I had finally reached the foothills around Snowdonia and took the chance to walk for a while up through the beautiful Gwydyr forest. The climb actually went on for ages before reaching a small pass and a long descent which I ran hard for well over a mile. It made my ankle scream with pain, how could some much pain come on in such a short space of time! To quote a MMA phrase it was time to bite down on my mouth piece and just run. I got on the A5 and I knew where I was, bloody miles from Llanberis! Moel Siabod was towering high up to my left shrouded in cloud and as I made the turn toward Llanberis the wind just hit me. It was hammering along the valley floor. It's almost straight along to Pen y Pass and straight from there to Llanberis so there would be no escaping the wind. I couldn't see anyone ahead or anyone behind which was a good job because running was near impossible in the wind. Snowdon summit looked very angry and I could only imagine the wind up there. After what seemed like ages I reached Pen y Pass. Again as soon as I was over the pass I was flat out down the other side. My memory told me I wasn't far but I can tell you it's a long hill. In the end the pain in my ankle was so severe I had to walk the last mile into town. I had totally run out of water again so had to pass the start of the tourist path and run to the finish to fill up. 

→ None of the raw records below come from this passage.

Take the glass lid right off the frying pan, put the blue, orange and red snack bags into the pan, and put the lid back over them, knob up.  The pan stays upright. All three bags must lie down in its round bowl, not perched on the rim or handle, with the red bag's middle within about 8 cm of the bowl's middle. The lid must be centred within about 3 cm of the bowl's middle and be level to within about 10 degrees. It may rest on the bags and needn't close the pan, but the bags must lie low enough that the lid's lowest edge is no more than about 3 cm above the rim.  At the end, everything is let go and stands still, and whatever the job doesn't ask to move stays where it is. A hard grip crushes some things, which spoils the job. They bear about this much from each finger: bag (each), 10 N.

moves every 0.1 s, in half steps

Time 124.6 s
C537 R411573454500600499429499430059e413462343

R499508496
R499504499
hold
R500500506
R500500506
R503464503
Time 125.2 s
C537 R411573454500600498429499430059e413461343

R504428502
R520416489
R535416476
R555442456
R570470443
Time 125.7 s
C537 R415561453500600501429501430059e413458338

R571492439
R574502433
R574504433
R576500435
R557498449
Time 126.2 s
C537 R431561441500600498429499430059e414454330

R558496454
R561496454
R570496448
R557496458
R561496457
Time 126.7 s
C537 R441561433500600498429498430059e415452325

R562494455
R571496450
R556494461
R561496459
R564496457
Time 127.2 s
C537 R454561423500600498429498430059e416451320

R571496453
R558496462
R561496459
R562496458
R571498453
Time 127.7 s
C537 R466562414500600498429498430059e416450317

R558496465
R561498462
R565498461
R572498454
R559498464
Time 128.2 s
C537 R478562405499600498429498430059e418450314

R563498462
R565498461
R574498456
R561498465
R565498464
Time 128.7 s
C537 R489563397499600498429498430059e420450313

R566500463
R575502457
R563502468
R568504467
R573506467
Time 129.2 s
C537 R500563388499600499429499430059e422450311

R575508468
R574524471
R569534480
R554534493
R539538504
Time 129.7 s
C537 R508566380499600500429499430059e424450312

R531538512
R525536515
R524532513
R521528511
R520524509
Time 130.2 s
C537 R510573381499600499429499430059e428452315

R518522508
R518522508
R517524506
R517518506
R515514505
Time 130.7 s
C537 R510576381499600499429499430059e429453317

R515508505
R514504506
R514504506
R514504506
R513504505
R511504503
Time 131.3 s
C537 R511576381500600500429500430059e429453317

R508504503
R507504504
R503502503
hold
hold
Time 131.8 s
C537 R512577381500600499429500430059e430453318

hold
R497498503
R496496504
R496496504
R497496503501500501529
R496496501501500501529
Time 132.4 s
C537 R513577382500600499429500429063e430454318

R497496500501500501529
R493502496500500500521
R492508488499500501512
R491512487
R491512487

I was definitely going to be third now as the other two were so far ahead. I jogged to the start of the climb and started the hike up. About half a mile up I saw James coming down, I congratulated him on a race well run.  I saw Chin about half way up and again congratulated him. I could see the summit was raging so stopped to put my coat on and my buff round my head. It really was blowing a hooley at the top so I quickly summited, grabbed a pic and headed back down. I jogged back down and bumped into Adrian. We greeted each other but I couldn't believe how close he was so from that point I sprinted down the mountain like it was a fell race. I saw Andy, Ricardo and Robert on the way down and we all congratulated each other. Finally I was at the bottom and touched the station wall. It was over, my 3 peaks had taken 8 days 14 hours 35 minutes and unofficially the 3rd fastest time ever. Also 16 hours for the 80 mile day. I just sat down with my medal and a stupid grin, what a cool adventure and a life goal ticked off. 

I loved the adventure and this is what it was for me. Just a fun adventure with some great individuals. It was tough in parts but not overly hard. James did fantastic but he would be the first to admit its a pretty soft record and easy pickings for the right person. We did have a lot of rest after all! I also think if Mark put it on again it would be a whole lot harder. 

Massive congrats to all the other finishers and everyone who toed the line especially James and Trish the male and female FKT holders. Also thanks to Karen, Byron, Pete and Carl who gave up their spare time to help us achieve this. Biggest hats off goes to Mark, without him putting on this sort stuff ultra running would definitely be worse off.